Pour Safi Said, certains romans -qui généralement ne sont pas visibles ailleurs, commercialisés sur le marché ne peuvent être classés dans le genre du roman. Ici, se pose la question d’un secteur d’édition régi par “une édition aléatoire pour des maisons d’édition qui pour le plus souvent ne disposent même pas d’une commission de lecture”.
Un constat général sur “une écriture stéréotypée” chez certains romanciers à cela s’ajoute une mise en page de mauvaise qualité.
Tout comme notre écrivain, un bon lecteur serait celui qui adopterait un certain pragmatisme. C’est ce que Safi Saïd appelle une lecture qui dépend du livre à lire.
Entre celui qu’on se doit de lire, l’autre duquel on à lire que quelques pages ou chapitres ou bien le livre qui nous séduit à le relire plus qu’une fois.
Ses lectures sont assez variées pour des documents de référence mais aussi pour prendre connaissance et se mettre au diapason des dernières nouveautés dans le secteur du livre ou tout autre domaine d’intérêt pour lui.

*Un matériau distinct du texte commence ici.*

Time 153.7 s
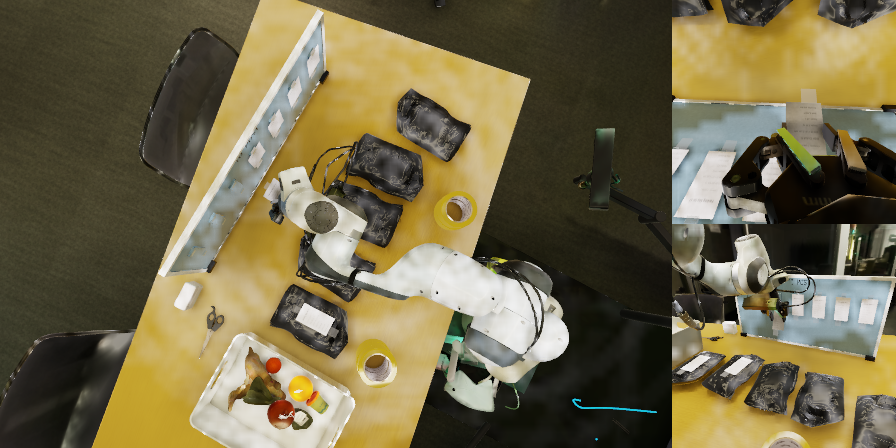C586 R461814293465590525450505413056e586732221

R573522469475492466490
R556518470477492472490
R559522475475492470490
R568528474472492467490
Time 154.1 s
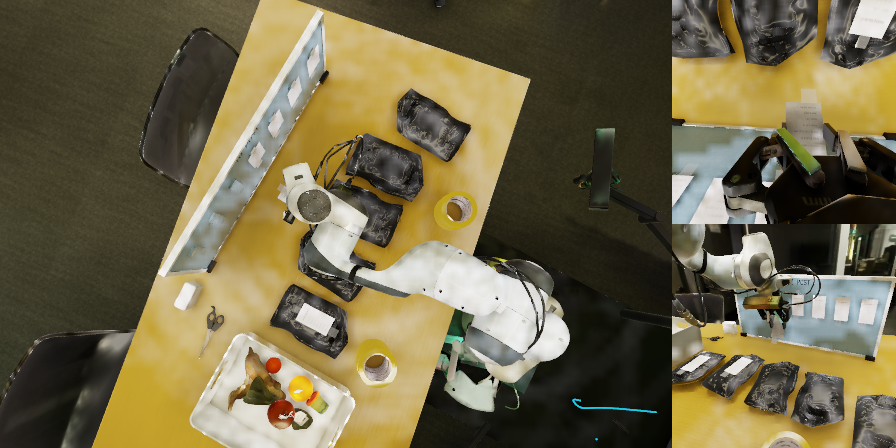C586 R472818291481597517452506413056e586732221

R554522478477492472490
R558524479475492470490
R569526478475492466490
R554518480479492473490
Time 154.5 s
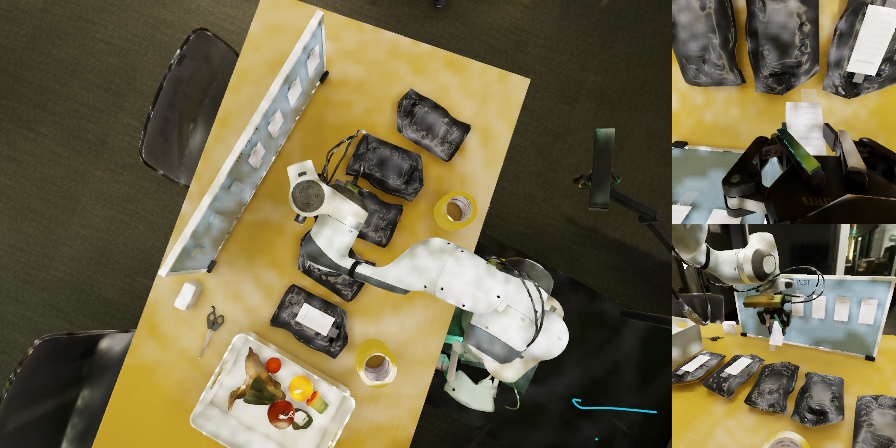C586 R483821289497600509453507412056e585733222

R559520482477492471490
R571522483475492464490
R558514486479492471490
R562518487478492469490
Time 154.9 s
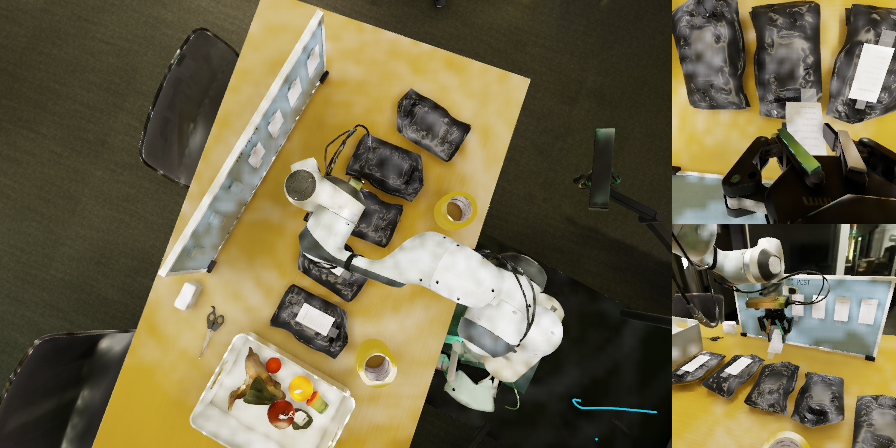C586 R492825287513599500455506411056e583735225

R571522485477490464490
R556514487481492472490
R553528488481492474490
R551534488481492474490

Chaque type d’écriture, en poésie, au théâtre, roman, convergent dans une forme d’expression pour arriver à formuler une idée ou une étape quelconque. Il cite là l’exemple de”La Guerre et la Paix”, un roman de l’écrivain russe Léon Tolstoï dans lequel le lecteur est comme s’il était en train de lire un épisode de l’histoire.
Il constate que “depuis la révolution, le bon roman politique ou non politique en Tunisie demeure quasi inexistant”. Safi Saïd est un écrivain qui avoue ne pas apprécier cette course pour les compétitions littéraires. Dans le monde arabe, il parle de prix plutôt politiques, globalement “empestés”. La seule compétition qu’il reconnaît est celle du prix Nobel, admettant une distinction qu’on décerne à travers le choix en commission de la personne à récompenser.
Il admet l’existence d’une écriture romanesque et d’excellents romans, en Irak, en Egypte, en Arabie Saoudite où une nouvelle génération est en train de se positionner sur le marché du livre.
Clamant fort son autonomie vis à vis des clichés de la vie et tout ce qui puisse le coincer dans un cadre assez restreint.”Je suis un amateur qui valse continuellement entre politique et Amour et n’adhère à aucune forme d’endoctrinement politique.”
Son adhésion au politique remonte à son adolescence alors à Gafsa et une période marquée par la censure de tout document écrit en arabe se rappelle-t-il.
Il met en garde contre la persistance d’une période actuelle en Tunisie assez catastrophique où tout est pris à la légère, à partir de laquelle se dessinent les contours d’un avenir incertain pour tout un mode de vie et de pensée.
Safi Saïd regrette une réalité dans le pays où “il n’y a pas plus abusif pour un être humain que de vivre dans la peau de plusieurs personnages et à plusieurs facettes”.